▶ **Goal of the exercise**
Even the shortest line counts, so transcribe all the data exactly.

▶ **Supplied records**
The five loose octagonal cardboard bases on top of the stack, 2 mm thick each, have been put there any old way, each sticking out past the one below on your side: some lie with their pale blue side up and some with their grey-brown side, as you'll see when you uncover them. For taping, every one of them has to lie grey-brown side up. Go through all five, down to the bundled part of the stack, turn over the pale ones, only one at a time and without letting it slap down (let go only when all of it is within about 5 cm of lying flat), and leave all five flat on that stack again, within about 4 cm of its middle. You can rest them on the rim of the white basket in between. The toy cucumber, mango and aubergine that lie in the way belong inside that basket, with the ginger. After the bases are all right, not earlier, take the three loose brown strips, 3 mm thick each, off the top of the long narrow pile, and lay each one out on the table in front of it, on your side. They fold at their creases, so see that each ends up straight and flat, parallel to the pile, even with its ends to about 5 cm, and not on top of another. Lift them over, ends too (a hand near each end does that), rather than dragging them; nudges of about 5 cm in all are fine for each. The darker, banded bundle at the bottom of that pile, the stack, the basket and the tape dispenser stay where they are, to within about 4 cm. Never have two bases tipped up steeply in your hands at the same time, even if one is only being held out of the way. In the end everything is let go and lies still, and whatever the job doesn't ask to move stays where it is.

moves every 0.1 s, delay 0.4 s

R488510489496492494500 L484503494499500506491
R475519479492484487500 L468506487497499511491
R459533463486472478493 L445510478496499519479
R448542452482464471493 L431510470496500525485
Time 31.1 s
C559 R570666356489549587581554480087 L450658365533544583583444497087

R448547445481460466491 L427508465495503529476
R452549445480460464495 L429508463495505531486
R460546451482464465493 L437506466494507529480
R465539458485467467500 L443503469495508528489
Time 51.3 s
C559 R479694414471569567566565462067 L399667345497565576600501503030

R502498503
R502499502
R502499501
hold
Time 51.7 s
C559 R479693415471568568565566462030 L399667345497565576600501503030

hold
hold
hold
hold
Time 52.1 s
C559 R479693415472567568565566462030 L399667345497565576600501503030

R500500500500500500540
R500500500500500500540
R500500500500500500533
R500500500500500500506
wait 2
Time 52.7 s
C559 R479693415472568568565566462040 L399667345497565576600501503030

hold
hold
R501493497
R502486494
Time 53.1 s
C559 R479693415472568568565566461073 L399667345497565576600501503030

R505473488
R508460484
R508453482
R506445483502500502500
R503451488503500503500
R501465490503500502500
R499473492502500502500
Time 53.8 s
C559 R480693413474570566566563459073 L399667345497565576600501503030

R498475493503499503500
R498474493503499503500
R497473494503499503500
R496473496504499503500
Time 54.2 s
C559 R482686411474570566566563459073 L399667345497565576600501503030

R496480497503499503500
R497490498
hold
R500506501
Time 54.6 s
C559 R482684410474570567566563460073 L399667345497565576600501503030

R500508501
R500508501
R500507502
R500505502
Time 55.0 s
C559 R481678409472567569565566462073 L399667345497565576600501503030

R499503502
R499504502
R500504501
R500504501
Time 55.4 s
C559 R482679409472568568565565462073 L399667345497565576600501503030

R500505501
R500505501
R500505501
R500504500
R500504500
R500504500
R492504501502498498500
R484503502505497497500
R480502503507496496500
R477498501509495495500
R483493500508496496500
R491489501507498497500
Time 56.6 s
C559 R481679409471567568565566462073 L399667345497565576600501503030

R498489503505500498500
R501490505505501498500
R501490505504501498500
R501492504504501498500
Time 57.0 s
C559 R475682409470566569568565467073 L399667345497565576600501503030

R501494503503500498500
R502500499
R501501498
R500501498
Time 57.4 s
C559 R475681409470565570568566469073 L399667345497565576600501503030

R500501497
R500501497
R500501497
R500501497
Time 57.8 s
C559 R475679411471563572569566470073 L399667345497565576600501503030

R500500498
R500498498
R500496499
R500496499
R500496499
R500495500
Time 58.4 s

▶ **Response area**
The five loose octagonal cardboard bases on top of the stack, 2 mm thick each, have been put there any old way, each sticking out past the one below on your side: some lie with their pale blue side up and some with their grey-brown side, as you'll see when you uncover them. For taping, every one of them has to lie grey-brown side up. Go through all five, down to the bundled part of the stack, turn over the pale ones, only one at a time and without letting it slap down (let go only when all of it is within about 5 cm of lying flat), and leave all five flat on that stack again, within about 4 cm of its middle. You can rest them on the rim of the white basket in between. The toy cucumber, mango and aubergine that lie in the way belong inside that basket, with the ginger. After the bases are all right, not earlier, take the three loose brown strips, 3 mm thick each, off the top of the long narrow pile, and lay each one out on the table in front of it, on your side. They fold at their creases, so see that each ends up straight and flat, parallel to the pile, even with its ends to about 5 cm, and not on top of another. Lift them over, ends too (a hand near each end does that), rather than dragging them; nudges of about 5 cm in all are fine for each. The darker, banded bundle at the bottom of that pile, the stack, the basket and the tape dispenser stay where they are, to within about 4 cm. Never have two bases tipped up steeply in your hands at the same time, even if one is only being held out of the way. In the end everything is let go and lies still, and whatever the job doesn't ask to move stays where it is.

moves every 0.1 s, delay 0.4 s

R488510489496492494500 L484503494499500506491
R475519479492484487500 L468506487497499511491
R459533463486472478493 L445510478496499519479
R448542452482464471493 L431510470496500525485
Time 31.1 s
C559 R570666356489549587581554480087 L450658365533544583583444497087

R448547445481460466491 L427508465495503529476
R452549445480460464495 L429508463495505531486
R460546451482464465493 L437506466494507529480
R465539458485467467500 L443503469495508528489
Time 51.3 s
C559 R479694414471569567566565462067 L399667345497565576600501503030

R502498503
R502499502
R502499501
hold
Time 51.7 s
C559 R479693415471568568565566462030 L399667345497565576600501503030

hold
hold
hold
hold
Time 52.1 s
C559 R479693415472567568565566462030 L399667345497565576600501503030

R500500500500500500540
R500500500500500500540
R500500500500500500533
R500500500500500500506
wait 2
Time 52.7 s
C559 R479693415472568568565566462040 L399667345497565576600501503030

hold
hold
R501493497
R502486494
Time 53.1 s
C559 R479693415472568568565566461073 L399667345497565576600501503030

R505473488
R508460484
R508453482
R506445483502500502500
R503451488503500503500
R501465490503500502500
R499473492502500502500
Time 53.8 s
C559 R480693413474570566566563459073 L399667345497565576600501503030

R498475493503499503500
R498474493503499503500
R497473494503499503500
R496473496504499503500
Time 54.2 s
C559 R482686411474570566566563459073 L399667345497565576600501503030

R496480497503499503500
R497490498
hold
R500506501
Time 54.6 s
C559 R482684410474570567566563460073 L399667345497565576600501503030

R500508501
R500508501
R500507502
R500505502
Time 55.0 s
C559 R481678409472567569565566462073 L399667345497565576600501503030

R499503502
R499504502
R500504501
R500504501
Time 55.4 s
C559 R482679409472568568565565462073 L399667345497565576600501503030

R500505501
R500505501
R500505501
R500504500
R500504500
R500504500
R492504501502498498500
R484503502505497497500
R480502503507496496500
R477498501509495495500
R483493500508496496500
R491489501507498497500
Time 56.6 s
C559 R481679409471567568565566462073 L399667345497565576600501503030

R498489503505500498500
R501490505505501498500
R501490505504501498500
R501492504504501498500
Time 57.0 s
C559 R475682409470566569568565467073 L399667345497565576600501503030

R501494503503500498500
R502500499
R501501498
R500501498
Time 57.4 s
C559 R475681409470565570568566469073 L399667345497565576600501503030

R500501497
R500501497
R500501497
R500501497
Time 57.8 s
C559 R475679411471563572569566470073 L399667345497565576600501503030

R500500498
R500498498
R500496499
R500496499
R500496499
R500495500
Time 58.4 s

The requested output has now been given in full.